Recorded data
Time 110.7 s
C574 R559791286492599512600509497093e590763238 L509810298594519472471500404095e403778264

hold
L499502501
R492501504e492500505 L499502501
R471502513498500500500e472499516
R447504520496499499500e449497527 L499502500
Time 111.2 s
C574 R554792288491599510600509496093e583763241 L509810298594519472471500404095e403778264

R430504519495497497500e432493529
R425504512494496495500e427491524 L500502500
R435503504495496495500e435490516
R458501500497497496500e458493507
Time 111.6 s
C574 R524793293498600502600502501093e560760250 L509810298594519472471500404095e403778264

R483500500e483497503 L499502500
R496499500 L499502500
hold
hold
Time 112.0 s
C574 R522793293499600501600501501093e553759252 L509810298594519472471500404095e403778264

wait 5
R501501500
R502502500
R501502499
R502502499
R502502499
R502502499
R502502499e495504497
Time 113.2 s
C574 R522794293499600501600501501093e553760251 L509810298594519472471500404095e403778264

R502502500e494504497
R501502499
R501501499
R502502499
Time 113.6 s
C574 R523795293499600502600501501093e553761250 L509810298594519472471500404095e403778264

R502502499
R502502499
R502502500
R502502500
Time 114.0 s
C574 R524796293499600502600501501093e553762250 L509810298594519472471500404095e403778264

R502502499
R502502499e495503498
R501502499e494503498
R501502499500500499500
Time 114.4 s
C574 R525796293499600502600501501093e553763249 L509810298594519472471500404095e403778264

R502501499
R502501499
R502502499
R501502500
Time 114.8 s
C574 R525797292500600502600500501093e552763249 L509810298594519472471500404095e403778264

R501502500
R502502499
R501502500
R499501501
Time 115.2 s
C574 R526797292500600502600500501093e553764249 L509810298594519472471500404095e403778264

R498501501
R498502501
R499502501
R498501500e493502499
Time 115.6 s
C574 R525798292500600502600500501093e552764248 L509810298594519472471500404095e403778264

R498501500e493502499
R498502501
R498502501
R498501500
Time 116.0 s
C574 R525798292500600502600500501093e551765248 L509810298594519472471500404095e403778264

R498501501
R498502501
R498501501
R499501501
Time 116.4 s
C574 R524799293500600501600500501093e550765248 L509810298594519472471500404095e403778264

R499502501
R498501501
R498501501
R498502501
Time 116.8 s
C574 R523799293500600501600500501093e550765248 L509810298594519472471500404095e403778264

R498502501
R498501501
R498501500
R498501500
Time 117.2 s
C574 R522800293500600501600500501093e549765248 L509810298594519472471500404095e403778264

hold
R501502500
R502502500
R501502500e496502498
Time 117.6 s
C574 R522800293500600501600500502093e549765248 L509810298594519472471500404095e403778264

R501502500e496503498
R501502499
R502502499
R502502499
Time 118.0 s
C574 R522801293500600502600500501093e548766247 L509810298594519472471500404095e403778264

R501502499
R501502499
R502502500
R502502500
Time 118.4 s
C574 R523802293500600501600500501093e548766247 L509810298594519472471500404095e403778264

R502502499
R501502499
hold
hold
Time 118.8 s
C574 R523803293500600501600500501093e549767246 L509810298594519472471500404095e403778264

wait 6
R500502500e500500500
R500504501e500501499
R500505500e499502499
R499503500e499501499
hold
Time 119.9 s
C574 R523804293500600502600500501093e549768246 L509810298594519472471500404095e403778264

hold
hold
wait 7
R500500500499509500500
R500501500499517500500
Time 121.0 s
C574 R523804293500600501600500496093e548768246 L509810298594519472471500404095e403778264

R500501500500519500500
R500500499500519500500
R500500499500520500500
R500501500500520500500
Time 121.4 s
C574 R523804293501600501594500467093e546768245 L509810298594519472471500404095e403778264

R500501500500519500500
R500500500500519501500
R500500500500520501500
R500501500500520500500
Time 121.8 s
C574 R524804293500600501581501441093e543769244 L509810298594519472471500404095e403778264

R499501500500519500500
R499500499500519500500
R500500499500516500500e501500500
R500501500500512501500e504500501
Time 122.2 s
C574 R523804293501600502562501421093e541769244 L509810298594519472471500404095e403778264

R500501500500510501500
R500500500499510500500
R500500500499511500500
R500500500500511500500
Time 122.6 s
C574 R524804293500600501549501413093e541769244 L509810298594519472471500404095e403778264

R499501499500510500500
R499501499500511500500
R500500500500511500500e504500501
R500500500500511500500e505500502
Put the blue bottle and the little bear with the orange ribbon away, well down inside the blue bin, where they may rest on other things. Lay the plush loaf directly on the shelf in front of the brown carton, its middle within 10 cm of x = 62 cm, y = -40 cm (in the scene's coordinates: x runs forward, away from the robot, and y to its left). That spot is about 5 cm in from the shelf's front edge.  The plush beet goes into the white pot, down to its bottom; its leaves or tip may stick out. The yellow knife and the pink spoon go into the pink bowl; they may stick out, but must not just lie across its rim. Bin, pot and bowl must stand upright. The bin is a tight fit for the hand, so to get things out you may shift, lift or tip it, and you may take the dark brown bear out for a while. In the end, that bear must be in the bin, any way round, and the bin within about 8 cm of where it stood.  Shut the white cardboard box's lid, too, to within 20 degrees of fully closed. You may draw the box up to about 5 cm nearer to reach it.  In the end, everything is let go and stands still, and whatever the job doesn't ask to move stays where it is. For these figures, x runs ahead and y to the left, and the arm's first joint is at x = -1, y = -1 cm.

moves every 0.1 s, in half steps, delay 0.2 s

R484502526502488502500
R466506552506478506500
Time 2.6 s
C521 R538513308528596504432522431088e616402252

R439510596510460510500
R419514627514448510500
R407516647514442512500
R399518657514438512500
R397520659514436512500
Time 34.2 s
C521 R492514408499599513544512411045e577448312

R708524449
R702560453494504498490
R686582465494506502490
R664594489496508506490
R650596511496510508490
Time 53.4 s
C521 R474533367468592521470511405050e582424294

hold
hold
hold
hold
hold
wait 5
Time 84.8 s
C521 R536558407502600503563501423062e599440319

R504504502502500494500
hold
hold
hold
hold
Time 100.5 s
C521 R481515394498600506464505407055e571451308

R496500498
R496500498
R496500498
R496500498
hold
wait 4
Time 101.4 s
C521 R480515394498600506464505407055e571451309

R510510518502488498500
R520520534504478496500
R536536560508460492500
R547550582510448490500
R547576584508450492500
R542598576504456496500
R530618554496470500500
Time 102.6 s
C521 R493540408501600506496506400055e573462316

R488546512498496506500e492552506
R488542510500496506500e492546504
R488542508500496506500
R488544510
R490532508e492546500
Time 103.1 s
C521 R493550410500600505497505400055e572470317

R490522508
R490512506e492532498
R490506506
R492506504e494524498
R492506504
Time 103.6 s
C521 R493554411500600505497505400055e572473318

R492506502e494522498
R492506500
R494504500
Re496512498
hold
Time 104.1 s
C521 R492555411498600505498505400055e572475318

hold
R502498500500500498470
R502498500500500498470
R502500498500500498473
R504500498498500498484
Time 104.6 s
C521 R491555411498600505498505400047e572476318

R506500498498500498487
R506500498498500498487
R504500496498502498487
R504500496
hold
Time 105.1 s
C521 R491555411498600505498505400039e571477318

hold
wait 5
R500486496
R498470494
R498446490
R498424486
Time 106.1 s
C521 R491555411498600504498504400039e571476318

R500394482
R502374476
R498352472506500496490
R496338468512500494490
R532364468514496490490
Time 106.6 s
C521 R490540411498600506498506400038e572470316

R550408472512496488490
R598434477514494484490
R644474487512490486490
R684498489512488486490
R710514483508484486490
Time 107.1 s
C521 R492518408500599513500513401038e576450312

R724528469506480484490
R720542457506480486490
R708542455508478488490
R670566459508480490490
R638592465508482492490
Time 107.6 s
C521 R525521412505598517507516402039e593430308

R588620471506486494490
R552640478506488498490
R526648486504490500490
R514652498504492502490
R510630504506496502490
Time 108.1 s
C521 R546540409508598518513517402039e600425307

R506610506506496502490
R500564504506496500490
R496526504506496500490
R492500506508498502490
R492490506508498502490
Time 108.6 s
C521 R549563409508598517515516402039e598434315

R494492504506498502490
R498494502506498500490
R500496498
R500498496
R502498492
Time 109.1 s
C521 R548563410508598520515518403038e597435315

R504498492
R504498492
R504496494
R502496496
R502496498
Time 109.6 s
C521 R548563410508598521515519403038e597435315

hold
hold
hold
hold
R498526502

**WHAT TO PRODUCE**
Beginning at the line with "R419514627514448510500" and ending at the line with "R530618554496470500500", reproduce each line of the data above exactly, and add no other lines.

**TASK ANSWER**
R419514627514448510500
R407516647514442512500
R399518657514438512500
R397520659514436512500
Time 34.2 s
C521 R492514408499599513544512411045e577448312

R708524449
R702560453494504498490
R686582465494506502490
R664594489496508506490
R650596511496510508490
Time 53.4 s
C521 R474533367468592521470511405050e582424294

hold
hold
hold
hold
hold
wait 5
Time 84.8 s
C521 R536558407502600503563501423062e599440319

R504504502502500494500
hold
hold
hold
hold
Time 100.5 s
C521 R481515394498600506464505407055e571451308

R496500498
R496500498
R496500498
R496500498
hold
wait 4
Time 101.4 s
C521 R480515394498600506464505407055e571451309

R510510518502488498500
R520520534504478496500
R536536560508460492500
R547550582510448490500
R547576584508450492500
R542598576504456496500
R530618554496470500500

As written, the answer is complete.